Support Questions
Find answers, ask questions, and share your expertise
Announcements
Alert: Welcome to the Unified Cloudera Community. Former HCC members be sure to read and learn how to activate your account here.

Which CDH release will include Spark 1.4.x?

Solved Go to solution

Which CDH release will include Spark 1.4.x?

Rising Star

Does anyone which CDH release will include/support Spark 1.4?

If so, any timetable?

 

1 ACCEPTED SOLUTION

Accepted Solutions

Re: Which CDH release will include Spark 1.4.x?

Master Collaborator

If it were me, I'd download the source for 1.4.0 and build for the exact CDH artifacts to be safest. See http://spark.apache.org/docs/latest/hadoop-third-party-distributions.html  Then just try running the local copy of bin/spark-shell etc from that distribution. You need to use YARN masters. I won't 100% guarantee that works but see no reason it wouldn't. The build flags are probably like -Phadoop-2.6 -Dhadoop.version=2.6.0-cdh5.4.3 -Pyarn

6 REPLIES 6

Re: Which CDH release will include Spark 1.4.x?

Master Collaborator

Presumably CDH 5.5, since a new minor release is needed to update a minor release of a component in general. There aren't timeframes for this, but you can see CDH is typically on a 4-6 month minor release cycle and 5.4 was out 2 months ago.

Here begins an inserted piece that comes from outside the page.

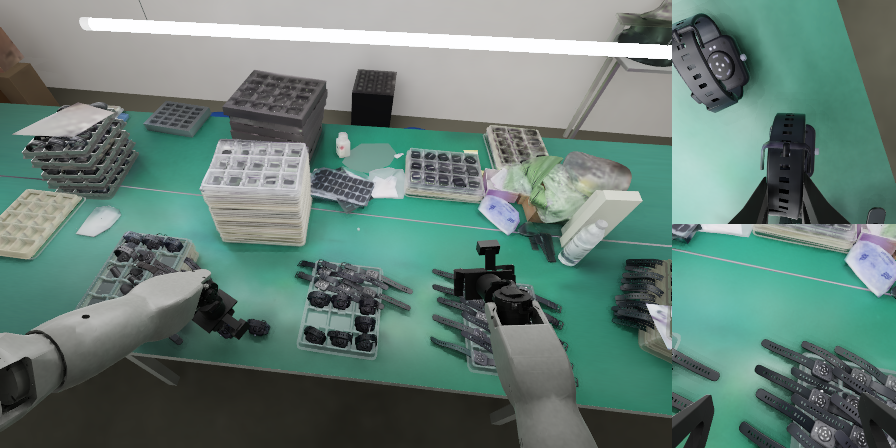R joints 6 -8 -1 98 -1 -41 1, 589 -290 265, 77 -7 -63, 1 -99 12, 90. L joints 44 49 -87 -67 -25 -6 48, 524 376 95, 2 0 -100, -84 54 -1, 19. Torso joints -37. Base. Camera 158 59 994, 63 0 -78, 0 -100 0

Re: Which CDH release will include Spark 1.4.x?

Master Collaborator

PS I should say too that you should be able to use 1.4 with CDH 5.4 and have it generally work; this requires a little bit of understanding of how to get a build on a machine and run from that build, but otherwise it's a YARN app and modulo some dependency issues at the edge maybe, should just work.

Re: Which CDH release will include Spark 1.4.x?

Rising Star

That's even better!

I could give a try, at least for my Lab environment.

Could you please provide some info, links, docs, blogs how this could be done?

 

Re: Which CDH release will include Spark 1.4.x?

Master Collaborator

If it were me, I'd download the source for 1.4.0 and build for the exact CDH artifacts to be safest. See http://spark.apache.org/docs/latest/hadoop-third-party-distributions.html  Then just try running the local copy of bin/spark-shell etc from that distribution. You need to use YARN masters. I won't 100% guarantee that works but see no reason it wouldn't. The build flags are probably like -Phadoop-2.6 -Dhadoop.version=2.6.0-cdh5.4.3 -Pyarn

Highlighted

Re: Which CDH release will include Spark 1.4.x?

New Contributor

I had tried this but seemed to have some trouble in using things like pyspark, etc. - is there a gist or something somewhere with exact steps for CDH?

I will try again and post what I did.

Re: Which CDH release will include Spark 1.4.x?

Rising Star

Greta, thank you for your quick response!

Hoping to have CDH 5.5 released sooner than 4-5 months :-)